An occasional complaint made by vendors against the land bond system of payment is that, when interest rates are generally rising, a higher interest bearing series of land bonds may come into use in the interval between price-fixation and the vesting of the lands, but owing to the terms of the existing law, payment in such case had to be made in the lower interest bearing series. There is no doubt that some landowners in the past had a sense of grievance about this point but because of the stable interest rate of land bond series, for the past three years it has not been a practical problem. Section 26 will put the position right for the future. There is no question, of course, of penalising any landowner should the interest rate fall after price-fixation.
Section 27 and 29 are best considered together. The first makes it clear that it is legal to delegate to a senior inspector of the Land Commission the power to decide on having an inspection of lands with a view to possible acquisition; the second deals with the issue of the inspection notice to the landowner. The reason for these sections is that it is sometimes necessary for the Land Commission to inspect quickly—as when it is believed that an unsuitable sale is about to take place. I must emphasise, however, that the decision to start acquisition proceedings—as distinct from mere inspection —will still be a matter for decision by two Lay Commissioners of the Land Commission.
I now refer back to section 28. This section has been inserted at the request of the Minister for Finance and though it is not of great significance at the present day, I should perhaps give some brief account of its historical background. At the time of the passing of the Irish Land Act, 1903, it was recognised by the authorities of the time that Trinity College, Dublin, would suffer partial losses of income through the redemption under the Land Purchase Acts of superior interests owned by that college.

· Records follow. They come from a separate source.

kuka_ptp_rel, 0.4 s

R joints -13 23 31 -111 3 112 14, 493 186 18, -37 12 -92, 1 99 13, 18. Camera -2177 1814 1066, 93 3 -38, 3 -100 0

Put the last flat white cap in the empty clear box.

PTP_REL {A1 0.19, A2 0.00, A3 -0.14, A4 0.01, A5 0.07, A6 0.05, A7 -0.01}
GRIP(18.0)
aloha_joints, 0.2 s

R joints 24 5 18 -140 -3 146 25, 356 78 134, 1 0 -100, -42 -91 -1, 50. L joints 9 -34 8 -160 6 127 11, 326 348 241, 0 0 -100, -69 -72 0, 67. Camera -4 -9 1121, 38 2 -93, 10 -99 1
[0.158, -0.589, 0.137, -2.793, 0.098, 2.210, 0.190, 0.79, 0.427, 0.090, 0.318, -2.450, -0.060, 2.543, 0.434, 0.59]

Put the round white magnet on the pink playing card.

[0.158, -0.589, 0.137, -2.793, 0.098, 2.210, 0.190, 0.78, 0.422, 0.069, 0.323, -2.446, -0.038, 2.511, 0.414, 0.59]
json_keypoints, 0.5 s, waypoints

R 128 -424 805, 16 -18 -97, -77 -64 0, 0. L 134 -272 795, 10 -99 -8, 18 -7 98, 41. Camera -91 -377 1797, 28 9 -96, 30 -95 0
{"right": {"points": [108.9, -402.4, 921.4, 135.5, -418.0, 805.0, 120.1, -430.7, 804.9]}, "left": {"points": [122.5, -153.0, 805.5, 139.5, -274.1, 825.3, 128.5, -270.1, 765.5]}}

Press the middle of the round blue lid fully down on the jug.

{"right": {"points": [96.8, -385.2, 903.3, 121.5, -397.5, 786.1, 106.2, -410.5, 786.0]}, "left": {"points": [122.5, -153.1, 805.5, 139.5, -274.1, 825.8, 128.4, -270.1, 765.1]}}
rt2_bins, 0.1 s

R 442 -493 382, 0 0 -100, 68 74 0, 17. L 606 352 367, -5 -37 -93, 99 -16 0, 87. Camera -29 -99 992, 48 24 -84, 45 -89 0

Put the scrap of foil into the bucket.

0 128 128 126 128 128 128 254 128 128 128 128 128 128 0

Provision was made for an annual payment of £5,000 to offset such losses. That was section 39 of that Act. The £5,000 was payable to the Public Trustee and he used it to pay the college the amount of actual losses for each year; any surplus at the end of a year was invested by him to be used to cover losses in later years.
Under section 15 of the Land Act, 1923, the 1903 arrangement was abandoned and instead the College was paid a fixed sum of £3,000 per annum. The funds in the hands of the Public Trustee were handed over to the joint control of the Minister for Finance and an officer of the College. The matter has remained so for the past 40 years; mention of the £3,000 to which I have referred will be found in the current book of Estimates under Vote 34—Universities and Colleges— Subhead F2. The Minister for Finance is of the opinion that it is no longer necessary or desirable that he should exercise joint control over these funds and so the Act of 1923 is being amended in such a way as to leave the College in sole control. I should make it clear that all this relates only to the old accumulation of funds handed over in 1923; the disposal of the annual £3,000 has never been subject to the Minister's control.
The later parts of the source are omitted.